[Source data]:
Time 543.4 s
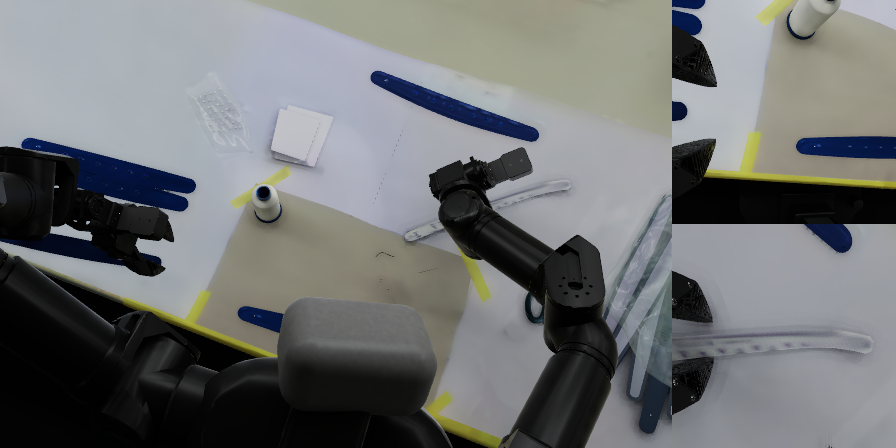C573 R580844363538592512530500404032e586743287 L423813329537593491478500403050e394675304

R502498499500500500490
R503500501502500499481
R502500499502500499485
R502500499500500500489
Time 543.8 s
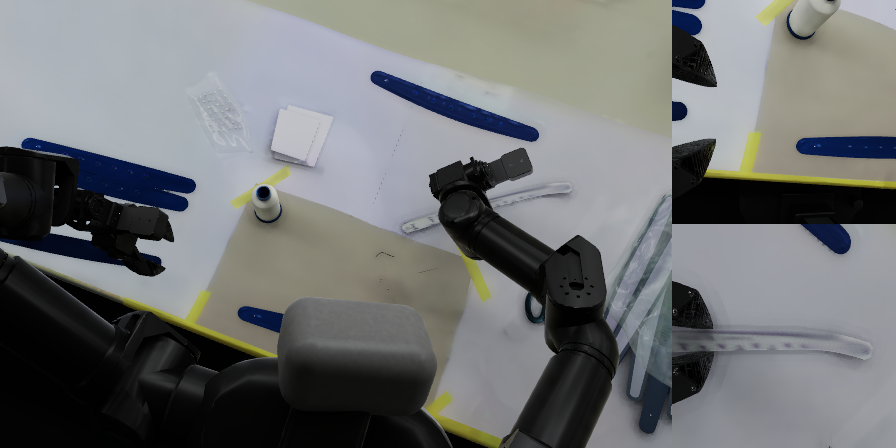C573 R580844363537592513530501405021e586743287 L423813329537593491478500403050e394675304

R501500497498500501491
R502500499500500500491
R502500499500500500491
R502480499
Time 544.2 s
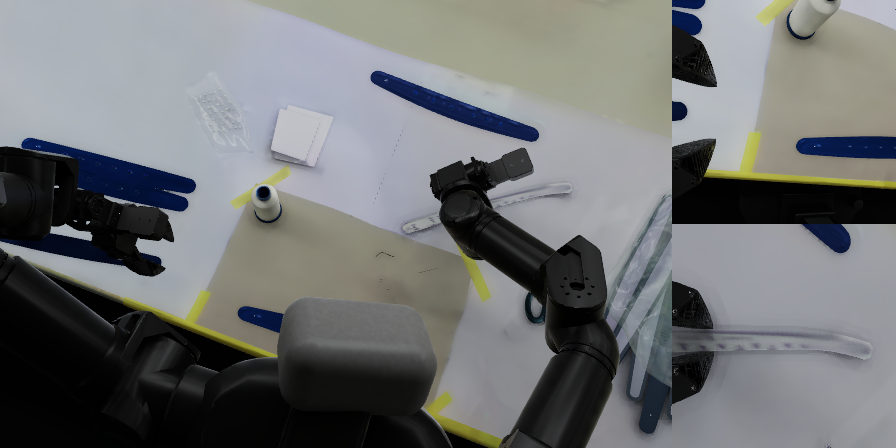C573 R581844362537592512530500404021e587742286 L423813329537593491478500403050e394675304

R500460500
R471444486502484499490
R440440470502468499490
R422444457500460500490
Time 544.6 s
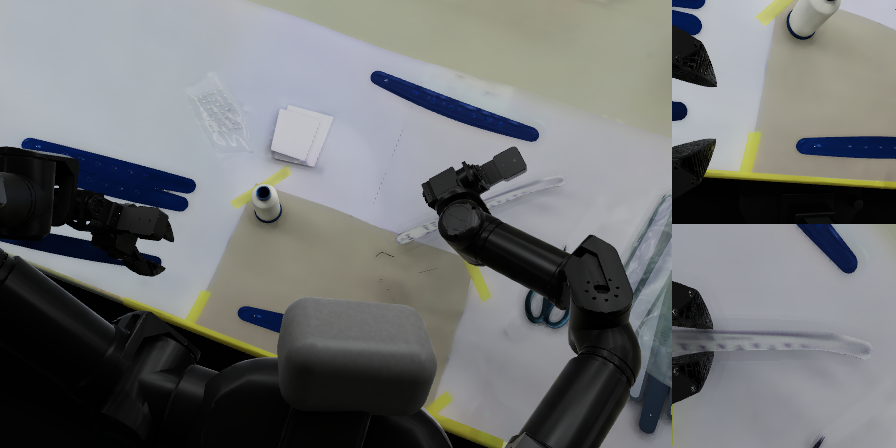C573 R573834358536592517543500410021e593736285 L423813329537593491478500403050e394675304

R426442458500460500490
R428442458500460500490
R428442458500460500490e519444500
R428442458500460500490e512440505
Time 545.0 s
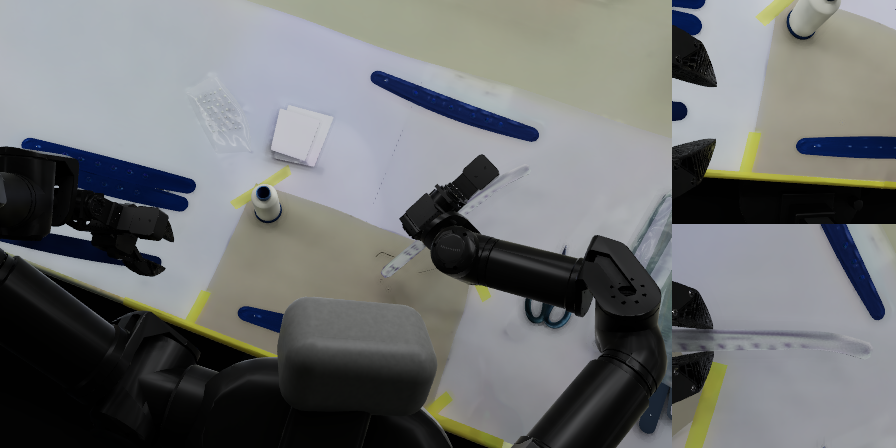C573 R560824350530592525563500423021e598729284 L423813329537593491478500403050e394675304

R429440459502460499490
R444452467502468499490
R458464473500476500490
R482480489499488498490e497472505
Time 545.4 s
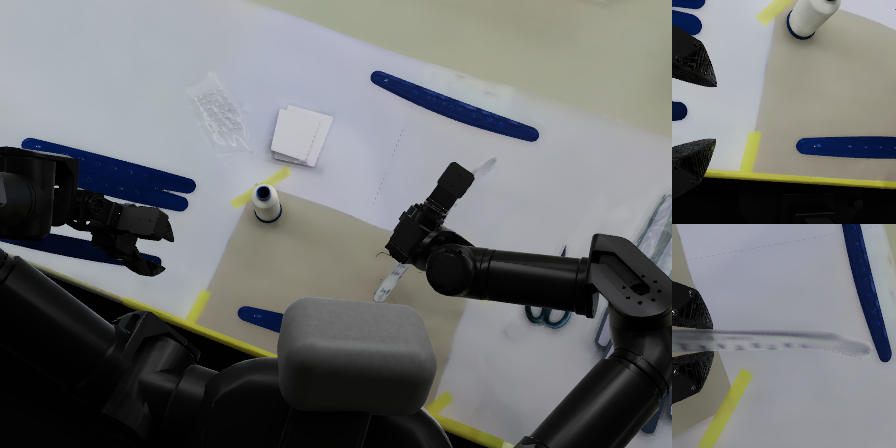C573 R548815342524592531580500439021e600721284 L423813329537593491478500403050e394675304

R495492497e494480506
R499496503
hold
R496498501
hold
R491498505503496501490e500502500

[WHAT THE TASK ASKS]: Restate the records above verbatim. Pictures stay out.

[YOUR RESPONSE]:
Time 543.4 s
C573 R580844363538592512530500404032e586743287 L423813329537593491478500403050e394675304

R502498499500500500490
R503500501502500499481
R502500499502500499485
R502500499500500500489
Time 543.8 s
C573 R580844363537592513530501405021e586743287 L423813329537593491478500403050e394675304

R501500497498500501491
R502500499500500500491
R502500499500500500491
R502480499
Time 544.2 s
C573 R581844362537592512530500404021e587742286 L423813329537593491478500403050e394675304

R500460500
R471444486502484499490
R440440470502468499490
R422444457500460500490
Time 544.6 s
C573 R573834358536592517543500410021e593736285 L423813329537593491478500403050e394675304

R426442458500460500490
R428442458500460500490
R428442458500460500490e519444500
R428442458500460500490e512440505
Time 545.0 s
C573 R560824350530592525563500423021e598729284 L423813329537593491478500403050e394675304

R429440459502460499490
R444452467502468499490
R458464473500476500490
R482480489499488498490e497472505
Time 545.4 s
C573 R548815342524592531580500439021e600721284 L423813329537593491478500403050e394675304

R495492497e494480506
R499496503
hold
R496498501
hold
R491498505503496501490e500502500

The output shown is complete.